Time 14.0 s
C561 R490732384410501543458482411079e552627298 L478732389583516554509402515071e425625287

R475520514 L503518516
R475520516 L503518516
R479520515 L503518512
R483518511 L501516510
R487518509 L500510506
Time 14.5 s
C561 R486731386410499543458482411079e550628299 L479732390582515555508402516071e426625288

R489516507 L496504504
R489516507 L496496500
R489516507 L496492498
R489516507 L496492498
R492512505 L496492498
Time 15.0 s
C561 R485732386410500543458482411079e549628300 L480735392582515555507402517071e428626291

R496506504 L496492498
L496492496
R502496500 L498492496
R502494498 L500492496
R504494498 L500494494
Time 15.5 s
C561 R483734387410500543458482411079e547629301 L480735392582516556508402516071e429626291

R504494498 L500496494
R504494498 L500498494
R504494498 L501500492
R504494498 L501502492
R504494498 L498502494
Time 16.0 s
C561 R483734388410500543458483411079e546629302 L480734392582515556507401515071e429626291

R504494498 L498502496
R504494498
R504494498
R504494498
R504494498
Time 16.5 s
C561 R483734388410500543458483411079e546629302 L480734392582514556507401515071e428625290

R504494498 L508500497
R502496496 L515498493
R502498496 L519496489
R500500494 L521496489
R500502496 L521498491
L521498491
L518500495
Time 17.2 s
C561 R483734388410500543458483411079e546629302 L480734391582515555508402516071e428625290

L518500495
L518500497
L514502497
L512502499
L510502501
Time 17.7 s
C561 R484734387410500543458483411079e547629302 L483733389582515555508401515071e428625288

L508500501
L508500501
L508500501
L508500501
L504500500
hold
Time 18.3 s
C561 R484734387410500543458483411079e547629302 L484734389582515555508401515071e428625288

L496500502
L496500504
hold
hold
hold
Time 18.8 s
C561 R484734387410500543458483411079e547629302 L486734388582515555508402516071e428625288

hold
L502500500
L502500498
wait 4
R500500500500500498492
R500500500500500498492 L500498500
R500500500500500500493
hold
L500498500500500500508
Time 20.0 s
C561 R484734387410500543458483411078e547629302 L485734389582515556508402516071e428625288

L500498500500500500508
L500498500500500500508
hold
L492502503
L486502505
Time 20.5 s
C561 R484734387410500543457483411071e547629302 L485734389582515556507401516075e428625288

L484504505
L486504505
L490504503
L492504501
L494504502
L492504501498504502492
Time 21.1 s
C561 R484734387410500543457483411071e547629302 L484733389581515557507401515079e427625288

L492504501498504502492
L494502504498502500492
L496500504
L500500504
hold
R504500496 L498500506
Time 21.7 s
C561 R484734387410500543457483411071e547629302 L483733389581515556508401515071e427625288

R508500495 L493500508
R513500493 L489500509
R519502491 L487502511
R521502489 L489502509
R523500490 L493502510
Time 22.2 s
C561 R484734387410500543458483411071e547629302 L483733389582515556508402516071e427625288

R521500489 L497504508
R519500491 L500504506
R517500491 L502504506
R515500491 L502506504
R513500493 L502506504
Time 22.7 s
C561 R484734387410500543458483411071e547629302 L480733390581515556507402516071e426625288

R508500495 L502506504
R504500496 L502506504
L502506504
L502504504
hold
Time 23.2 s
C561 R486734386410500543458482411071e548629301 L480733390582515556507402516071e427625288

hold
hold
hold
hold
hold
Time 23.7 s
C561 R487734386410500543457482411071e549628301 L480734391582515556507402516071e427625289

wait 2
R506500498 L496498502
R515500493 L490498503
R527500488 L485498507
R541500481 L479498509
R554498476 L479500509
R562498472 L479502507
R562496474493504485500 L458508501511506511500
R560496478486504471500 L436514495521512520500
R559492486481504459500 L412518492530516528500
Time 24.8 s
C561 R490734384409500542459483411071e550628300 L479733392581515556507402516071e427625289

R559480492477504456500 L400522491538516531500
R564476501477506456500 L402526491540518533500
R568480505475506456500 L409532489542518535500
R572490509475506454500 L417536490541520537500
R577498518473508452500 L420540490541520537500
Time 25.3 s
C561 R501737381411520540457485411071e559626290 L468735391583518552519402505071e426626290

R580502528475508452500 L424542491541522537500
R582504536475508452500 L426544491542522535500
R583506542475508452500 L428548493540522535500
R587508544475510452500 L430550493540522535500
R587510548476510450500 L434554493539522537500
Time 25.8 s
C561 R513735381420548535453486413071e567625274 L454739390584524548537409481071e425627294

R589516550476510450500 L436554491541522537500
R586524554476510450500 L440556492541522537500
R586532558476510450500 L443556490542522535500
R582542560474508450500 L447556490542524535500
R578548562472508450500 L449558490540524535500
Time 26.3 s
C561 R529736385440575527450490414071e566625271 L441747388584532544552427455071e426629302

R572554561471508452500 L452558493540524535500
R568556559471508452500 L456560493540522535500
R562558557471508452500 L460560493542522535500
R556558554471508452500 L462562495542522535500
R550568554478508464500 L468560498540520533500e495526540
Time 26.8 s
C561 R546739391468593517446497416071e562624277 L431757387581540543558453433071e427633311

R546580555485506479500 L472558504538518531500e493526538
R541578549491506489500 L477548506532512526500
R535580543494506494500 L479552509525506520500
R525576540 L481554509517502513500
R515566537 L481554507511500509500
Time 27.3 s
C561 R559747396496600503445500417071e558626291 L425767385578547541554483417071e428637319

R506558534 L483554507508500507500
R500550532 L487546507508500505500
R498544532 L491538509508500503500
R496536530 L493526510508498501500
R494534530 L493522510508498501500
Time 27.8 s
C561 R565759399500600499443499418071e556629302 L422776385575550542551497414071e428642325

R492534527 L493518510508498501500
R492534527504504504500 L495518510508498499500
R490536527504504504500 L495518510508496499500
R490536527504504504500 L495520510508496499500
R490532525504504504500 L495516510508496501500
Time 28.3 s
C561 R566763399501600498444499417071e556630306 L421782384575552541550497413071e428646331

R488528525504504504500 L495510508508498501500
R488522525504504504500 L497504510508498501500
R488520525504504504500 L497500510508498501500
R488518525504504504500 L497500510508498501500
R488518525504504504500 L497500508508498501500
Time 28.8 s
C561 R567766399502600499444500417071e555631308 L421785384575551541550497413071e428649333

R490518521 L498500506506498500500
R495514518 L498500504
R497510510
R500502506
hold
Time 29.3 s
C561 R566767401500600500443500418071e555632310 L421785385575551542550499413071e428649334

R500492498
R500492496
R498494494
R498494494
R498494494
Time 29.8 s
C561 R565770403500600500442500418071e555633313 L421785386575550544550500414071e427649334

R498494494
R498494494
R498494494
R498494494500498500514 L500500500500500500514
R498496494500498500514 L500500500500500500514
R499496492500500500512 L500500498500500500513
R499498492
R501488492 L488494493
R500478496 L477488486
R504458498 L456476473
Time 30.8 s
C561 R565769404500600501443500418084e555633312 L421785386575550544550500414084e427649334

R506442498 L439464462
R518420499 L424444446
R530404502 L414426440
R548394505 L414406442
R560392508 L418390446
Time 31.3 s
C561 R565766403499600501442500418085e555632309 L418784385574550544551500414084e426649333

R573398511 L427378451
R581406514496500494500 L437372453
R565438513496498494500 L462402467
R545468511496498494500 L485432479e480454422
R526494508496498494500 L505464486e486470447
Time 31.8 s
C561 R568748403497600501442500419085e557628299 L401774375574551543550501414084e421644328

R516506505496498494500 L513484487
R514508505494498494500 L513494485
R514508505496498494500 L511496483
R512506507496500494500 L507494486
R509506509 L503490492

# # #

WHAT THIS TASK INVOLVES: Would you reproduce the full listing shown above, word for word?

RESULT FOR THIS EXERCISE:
Time 14.0 s
C561 R490732384410501543458482411079e552627298 L478732389583516554509402515071e425625287

R475520514 L503518516
R475520516 L503518516
R479520515 L503518512
R483518511 L501516510
R487518509 L500510506
Time 14.5 s
C561 R486731386410499543458482411079e550628299 L479732390582515555508402516071e426625288

R489516507 L496504504
R489516507 L496496500
R489516507 L496492498
R489516507 L496492498
R492512505 L496492498
Time 15.0 s
C561 R485732386410500543458482411079e549628300 L480735392582515555507402517071e428626291

R496506504 L496492498
L496492496
R502496500 L498492496
R502494498 L500492496
R504494498 L500494494
Time 15.5 s
C561 R483734387410500543458482411079e547629301 L480735392582516556508402516071e429626291

R504494498 L500496494
R504494498 L500498494
R504494498 L501500492
R504494498 L501502492
R504494498 L498502494
Time 16.0 s
C561 R483734388410500543458483411079e546629302 L480734392582515556507401515071e429626291

R504494498 L498502496
R504494498
R504494498
R504494498
R504494498
Time 16.5 s
C561 R483734388410500543458483411079e546629302 L480734392582514556507401515071e428625290

R504494498 L508500497
R502496496 L515498493
R502498496 L519496489
R500500494 L521496489
R500502496 L521498491
L521498491
L518500495
Time 17.2 s
C561 R483734388410500543458483411079e546629302 L480734391582515555508402516071e428625290

L518500495
L518500497
L514502497
L512502499
L510502501
Time 17.7 s
C561 R484734387410500543458483411079e547629302 L483733389582515555508401515071e428625288

L508500501
L508500501
L508500501
L508500501
L504500500
hold
Time 18.3 s
C561 R484734387410500543458483411079e547629302 L484734389582515555508401515071e428625288

L496500502
L496500504
hold
hold
hold
Time 18.8 s
C561 R484734387410500543458483411079e547629302 L486734388582515555508402516071e428625288

hold
L502500500
L502500498
wait 4
R500500500500500498492
R500500500500500498492 L500498500
R500500500500500500493
hold
L500498500500500500508
Time 20.0 s
C561 R484734387410500543458483411078e547629302 L485734389582515556508402516071e428625288

L500498500500500500508
L500498500500500500508
hold
L492502503
L486502505
Time 20.5 s
C561 R484734387410500543457483411071e547629302 L485734389582515556507401516075e428625288

L484504505
L486504505
L490504503
L492504501
L494504502
L492504501498504502492
Time 21.1 s
C561 R484734387410500543457483411071e547629302 L484733389581515557507401515079e427625288

L492504501498504502492
L494502504498502500492
L496500504
L500500504
hold
R504500496 L498500506
Time 21.7 s
C561 R484734387410500543457483411071e547629302 L483733389581515556508401515071e427625288

R508500495 L493500508
R513500493 L489500509
R519502491 L487502511
R521502489 L489502509
R523500490 L493502510
Time 22.2 s
C561 R484734387410500543458483411071e547629302 L483733389582515556508402516071e427625288

R521500489 L497504508
R519500491 L500504506
R517500491 L502504506
R515500491 L502506504
R513500493 L502506504
Time 22.7 s
C561 R484734387410500543458483411071e547629302 L480733390581515556507402516071e426625288

R508500495 L502506504
R504500496 L502506504
L502506504
L502504504
hold
Time 23.2 s
C561 R486734386410500543458482411071e548629301 L480733390582515556507402516071e427625288

hold
hold
hold
hold
hold
Time 23.7 s
C561 R487734386410500543457482411071e549628301 L480734391582515556507402516071e427625289

wait 2
R506500498 L496498502
R515500493 L490498503
R527500488 L485498507
R541500481 L479498509
R554498476 L479500509
R562498472 L479502507
R562496474493504485500 L458508501511506511500
R560496478486504471500 L436514495521512520500
R559492486481504459500 L412518492530516528500
Time 24.8 s
C561 R490734384409500542459483411071e550628300 L479733392581515556507402516071e427625289

R559480492477504456500 L400522491538516531500
R564476501477506456500 L402526491540518533500
R568480505475506456500 L409532489542518535500
R572490509475506454500 L417536490541520537500
R577498518473508452500 L420540490541520537500
Time 25.3 s
C561 R501737381411520540457485411071e559626290 L468735391583518552519402505071e426626290

R580502528475508452500 L424542491541522537500
R582504536475508452500 L426544491542522535500
R583506542475508452500 L428548493540522535500
R587508544475510452500 L430550493540522535500
R587510548476510450500 L434554493539522537500
Time 25.8 s
C561 R513735381420548535453486413071e567625274 L454739390584524548537409481071e425627294

R589516550476510450500 L436554491541522537500
R586524554476510450500 L440556492541522537500
R586532558476510450500 L443556490542522535500
R582542560474508450500 L447556490542524535500
R578548562472508450500 L449558490540524535500
Time 26.3 s
C561 R529736385440575527450490414071e566625271 L441747388584532544552427455071e426629302

R572554561471508452500 L452558493540524535500
R568556559471508452500 L456560493540522535500
R562558557471508452500 L460560493542522535500
R556558554471508452500 L462562495542522535500
R550568554478508464500 L468560498540520533500e495526540
Time 26.8 s
C561 R546739391468593517446497416071e562624277 L431757387581540543558453433071e427633311

R546580555485506479500 L472558504538518531500e493526538
R541578549491506489500 L477548506532512526500
R535580543494506494500 L479552509525506520500
R525576540 L481554509517502513500
R515566537 L481554507511500509500
Time 27.3 s
C561 R559747396496600503445500417071e558626291 L425767385578547541554483417071e428637319

R506558534 L483554507508500507500
R500550532 L487546507508500505500
R498544532 L491538509508500503500
R496536530 L493526510508498501500
R494534530 L493522510508498501500
Time 27.8 s
C561 R565759399500600499443499418071e556629302 L422776385575550542551497414071e428642325

R492534527 L493518510508498501500
R492534527504504504500 L495518510508498499500
R490536527504504504500 L495518510508496499500
R490536527504504504500 L495520510508496499500
R490532525504504504500 L495516510508496501500
Time 28.3 s
C561 R566763399501600498444499417071e556630306 L421782384575552541550497413071e428646331

R488528525504504504500 L495510508508498501500
R488522525504504504500 L497504510508498501500
R488520525504504504500 L497500510508498501500
R488518525504504504500 L497500510508498501500
R488518525504504504500 L497500508508498501500
Time 28.8 s
C561 R567766399502600499444500417071e555631308 L421785384575551541550497413071e428649333

R490518521 L498500506506498500500
R495514518 L498500504
R497510510
R500502506
hold
Time 29.3 s
C561 R566767401500600500443500418071e555632310 L421785385575551542550499413071e428649334

R500492498
R500492496
R498494494
R498494494
R498494494
Time 29.8 s
C561 R565770403500600500442500418071e555633313 L421785386575550544550500414071e427649334

R498494494
R498494494
R498494494
R498494494500498500514 L500500500500500500514
R498496494500498500514 L500500500500500500514
R499496492500500500512 L500500498500500500513
R499498492
R501488492 L488494493
R500478496 L477488486
R504458498 L456476473
Time 30.8 s
C561 R565769404500600501443500418084e555633312 L421785386575550544550500414084e427649334

R506442498 L439464462
R518420499 L424444446
R530404502 L414426440
R548394505 L414406442
R560392508 L418390446
Time 31.3 s
C561 R565766403499600501442500418085e555632309 L418784385574550544551500414084e426649333

R573398511 L427378451
R581406514496500494500 L437372453
R565438513496498494500 L462402467
R545468511496498494500 L485432479e480454422
R526494508496498494500 L505464486e486470447
Time 31.8 s
C561 R568748403497600501442500419085e557628299 L401774375574551543550501414084e421644328

R516506505496498494500 L513484487
R514508505494498494500 L513494485
R514508505496498494500 L511496483
R512506507496500494500 L507494486
R509506509 L503490492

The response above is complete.